As we have mentioned before, it’s probably no longer correct to think of Excel as a spreadsheet. It is now a spreadsheet/database hybrid with data manipulation and presentation features being the focus of the majority of recent enhancements and developments. One consequence of this is that the range of functions that were designed to work with cell-based content and calculation are no longer adequate to cope with the type of operations that the data analysis features require Excel to support.
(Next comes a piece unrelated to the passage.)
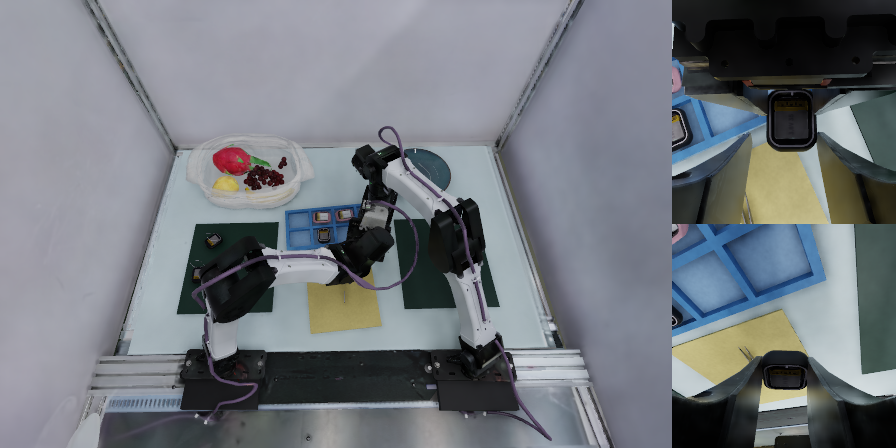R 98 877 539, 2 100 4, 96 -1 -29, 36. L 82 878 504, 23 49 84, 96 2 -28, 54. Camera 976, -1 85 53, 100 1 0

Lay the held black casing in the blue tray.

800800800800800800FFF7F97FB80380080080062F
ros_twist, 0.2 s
Accordingly, Excel now includes two additional sets of calculation capabilities. Power Query/Get & Transform has its own ‘M’ language for working with data, including performing row-by-row calculations on tables. However, in this short series of articles, we are going to look at the other data-based calculation feature, Data Analysis Expressions (DAX).
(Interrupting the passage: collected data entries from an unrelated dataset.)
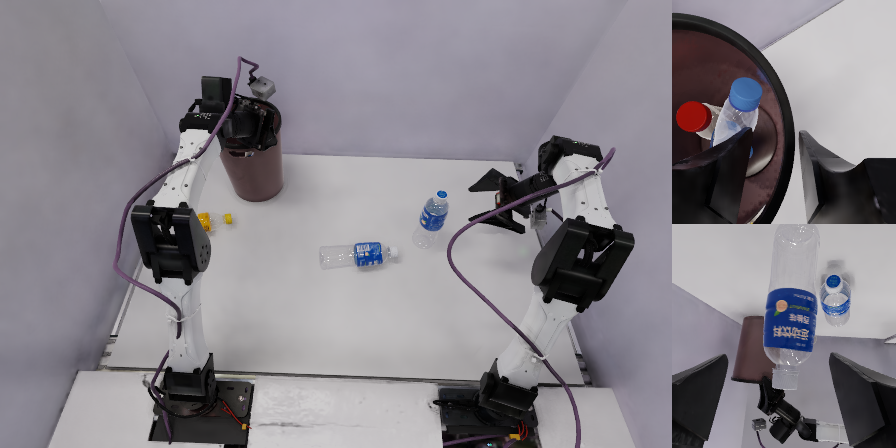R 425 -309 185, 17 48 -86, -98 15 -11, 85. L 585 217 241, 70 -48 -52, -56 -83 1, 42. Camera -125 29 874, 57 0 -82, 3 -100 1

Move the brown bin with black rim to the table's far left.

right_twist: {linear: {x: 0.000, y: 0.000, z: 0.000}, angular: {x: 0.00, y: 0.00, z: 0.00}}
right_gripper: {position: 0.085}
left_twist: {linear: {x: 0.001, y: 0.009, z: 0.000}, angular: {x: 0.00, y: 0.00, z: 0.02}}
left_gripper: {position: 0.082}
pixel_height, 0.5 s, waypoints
DAX is used within the Power Pivot add-in and as part of the modelling section of Power BI. DAX can be used for row-by-row calculations but is perhaps most powerful when used to add Measures to the presentation and visualisation of data.
This first article seeks to explain how DAX works as the foundation for further exploration of what DAX can achieve in part two.
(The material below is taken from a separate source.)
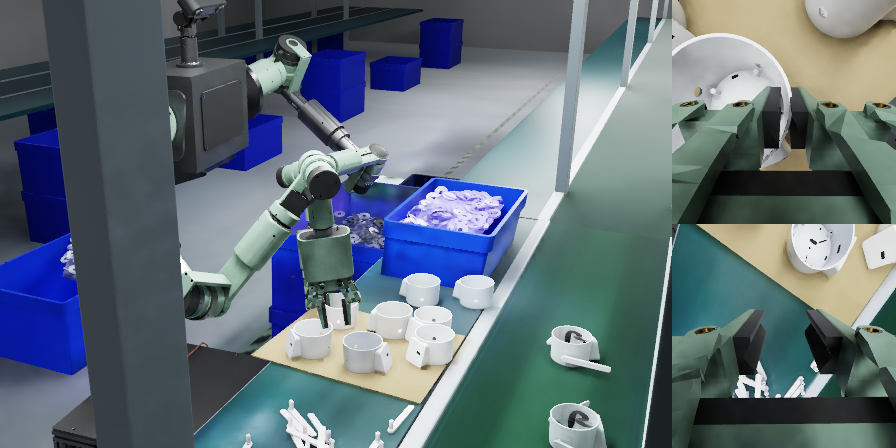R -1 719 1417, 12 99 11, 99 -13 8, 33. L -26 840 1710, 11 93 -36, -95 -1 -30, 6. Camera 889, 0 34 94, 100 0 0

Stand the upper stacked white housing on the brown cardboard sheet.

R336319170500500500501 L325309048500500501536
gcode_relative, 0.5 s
An Excel function by any other name?
There is some good news to start with: many DAX functions are the same as their Excel equivalents. For example, DAY(), MONTH() and YEAR() can all be used to extract part of a complete date using the same syntax as a cell-based Excel formula. Here we can see the use of the three functions entered as row formulae in the Power Pivot window (Figure 1).
Functions with added dimensions
While the three functions discussed above work like normal Excel functions and accept an argument that returns a single value, just like a reference to a single Excel cell, the real power of DAX comes from the ability of many DAX functions to encapsulate entire tables of data within the function.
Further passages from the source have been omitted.